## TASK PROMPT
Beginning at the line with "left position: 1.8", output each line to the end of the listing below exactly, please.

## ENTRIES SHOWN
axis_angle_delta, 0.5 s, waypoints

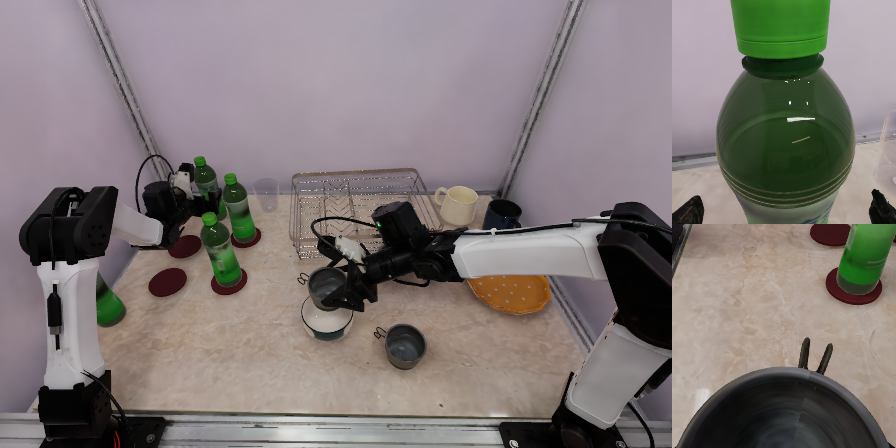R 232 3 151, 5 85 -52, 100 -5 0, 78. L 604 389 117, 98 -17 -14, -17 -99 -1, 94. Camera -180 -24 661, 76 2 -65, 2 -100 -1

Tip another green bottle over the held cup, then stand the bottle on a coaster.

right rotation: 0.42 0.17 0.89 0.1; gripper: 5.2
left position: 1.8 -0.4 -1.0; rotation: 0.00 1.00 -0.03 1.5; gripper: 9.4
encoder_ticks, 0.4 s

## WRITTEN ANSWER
left position: 1.8 -0.4 -1.0; rotation: 0.00 1.00 -0.03 1.5; gripper: 9.4
encoder_ticks, 0.4 s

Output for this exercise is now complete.